Newsgroups: comp.ai.neural-nets
Path: cantaloupe.srv.cs.cmu.edu!das-news2.harvard.edu!news2.near.net!howland.reston.ans.net!news.sprintlink.net!redstone.interpath.net!sas!mozart.unx.sas.com!saswss
From: saswss@hotellng.unx.sas.com (Warren Sarle)
Subject: Re: Question:  Training data with unknown values.
Originator: saswss@hotellng.unx.sas.com
Sender: news@unx.sas.com (Noter of Newsworthy Events)
Message-ID: <D2xoM2.n4q@unx.sas.com>
Date: Tue, 24 Jan 1995 23:44:26 GMT
References: <3fgvqj$a5c@canopus.cc.umanitoba.ca> <3g3juk$9uc@aplcomm.jhuapl.edu>
Nntp-Posting-Host: hotellng.unx.sas.com
Organization: SAS Institute Inc.
Lines: 30


In article <3g3juk$9uc@aplcomm.jhuapl.edu>, randy@aplcorejhuapl.edu (Randall C. Poe) writes:
|> In article <3fgvqj$a5c@canopus.cc.umanitoba.ca>, umengbr0@cc.umanitoba.ca (Jonathan Thomas Engbrecht) writes:
|> |> I am working on a backprop NN where lines of input are being added twice daily.
|> |> Problem...  occasionally an input may be missing from the incoming data.  The software
|> |> (Brainmaker Professional) that I am using has no built in method of dealing with
|> |> missing data and with 200+ inputs it seems a shame to discard all of the incoming
|> |> information just because one is missing.  Although it may be possible to make a "best
|> |> guess" at the missing value, it seems to me there should be an easier way to do this.
|> |>
|>
|> Suggestion:  Assign a random value.

That would work for missing inputs if you make several copies of each
traning case that has missing inputs and assign different random
values (sampled from the distribution of the input variable) to each
case.
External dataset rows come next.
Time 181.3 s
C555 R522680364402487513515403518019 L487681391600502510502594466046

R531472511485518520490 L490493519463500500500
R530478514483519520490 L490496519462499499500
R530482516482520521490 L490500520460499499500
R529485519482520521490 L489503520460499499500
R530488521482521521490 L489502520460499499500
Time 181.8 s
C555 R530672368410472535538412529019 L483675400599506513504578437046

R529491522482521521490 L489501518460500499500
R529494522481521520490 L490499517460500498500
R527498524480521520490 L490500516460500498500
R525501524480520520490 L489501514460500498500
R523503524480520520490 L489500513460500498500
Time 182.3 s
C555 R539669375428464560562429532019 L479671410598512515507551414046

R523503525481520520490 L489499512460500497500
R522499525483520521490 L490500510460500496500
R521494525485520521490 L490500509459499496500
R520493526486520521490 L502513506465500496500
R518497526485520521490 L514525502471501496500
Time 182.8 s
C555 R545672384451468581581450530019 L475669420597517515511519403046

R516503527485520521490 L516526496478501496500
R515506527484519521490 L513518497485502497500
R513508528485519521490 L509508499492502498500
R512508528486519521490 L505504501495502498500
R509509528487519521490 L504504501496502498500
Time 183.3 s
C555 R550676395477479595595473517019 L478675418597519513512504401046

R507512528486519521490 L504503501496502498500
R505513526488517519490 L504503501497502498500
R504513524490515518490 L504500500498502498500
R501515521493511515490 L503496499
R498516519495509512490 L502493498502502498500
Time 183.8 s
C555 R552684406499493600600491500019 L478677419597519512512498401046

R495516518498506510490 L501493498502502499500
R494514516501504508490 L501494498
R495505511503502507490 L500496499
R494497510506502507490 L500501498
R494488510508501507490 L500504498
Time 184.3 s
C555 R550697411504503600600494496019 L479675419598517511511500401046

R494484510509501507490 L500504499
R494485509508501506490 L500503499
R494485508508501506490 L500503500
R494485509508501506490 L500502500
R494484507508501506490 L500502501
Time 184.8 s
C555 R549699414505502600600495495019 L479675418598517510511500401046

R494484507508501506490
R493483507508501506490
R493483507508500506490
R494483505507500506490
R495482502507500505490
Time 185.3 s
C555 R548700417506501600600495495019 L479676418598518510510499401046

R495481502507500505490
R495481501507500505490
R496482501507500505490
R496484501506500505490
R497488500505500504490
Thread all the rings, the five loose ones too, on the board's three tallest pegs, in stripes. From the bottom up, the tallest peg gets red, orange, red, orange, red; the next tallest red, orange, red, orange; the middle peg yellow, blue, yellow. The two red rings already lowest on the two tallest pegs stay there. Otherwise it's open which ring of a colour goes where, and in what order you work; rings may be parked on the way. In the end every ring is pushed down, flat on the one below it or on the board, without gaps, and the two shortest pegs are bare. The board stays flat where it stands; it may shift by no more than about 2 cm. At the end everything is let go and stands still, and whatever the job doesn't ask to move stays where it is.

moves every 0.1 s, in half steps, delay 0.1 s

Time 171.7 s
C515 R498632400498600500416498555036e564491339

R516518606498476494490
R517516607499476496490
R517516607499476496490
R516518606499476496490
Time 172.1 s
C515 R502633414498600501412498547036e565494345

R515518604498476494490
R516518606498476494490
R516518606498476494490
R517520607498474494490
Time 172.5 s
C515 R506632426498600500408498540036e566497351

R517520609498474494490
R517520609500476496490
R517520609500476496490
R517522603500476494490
If you made c copies of a case, then you would also need to
down-weight each copy by giving it a weight of 1/c instead of 1.
Instead of sampling randomly, you could select values systematically,
perhaps quantiles of the input distribution.

If you have missing target values, you should just omit those
particular values from training; there is no need to omit the entire
case unless all of the targets are missing.

-- 

Warren S. Sarle       SAS Institute Inc.   The opinions expressed here
saswss@unx.sas.com    SAS Campus Drive     are mine and not necessarily
(919) 677-8000        Cary, NC 27513, USA  those of SAS Institute.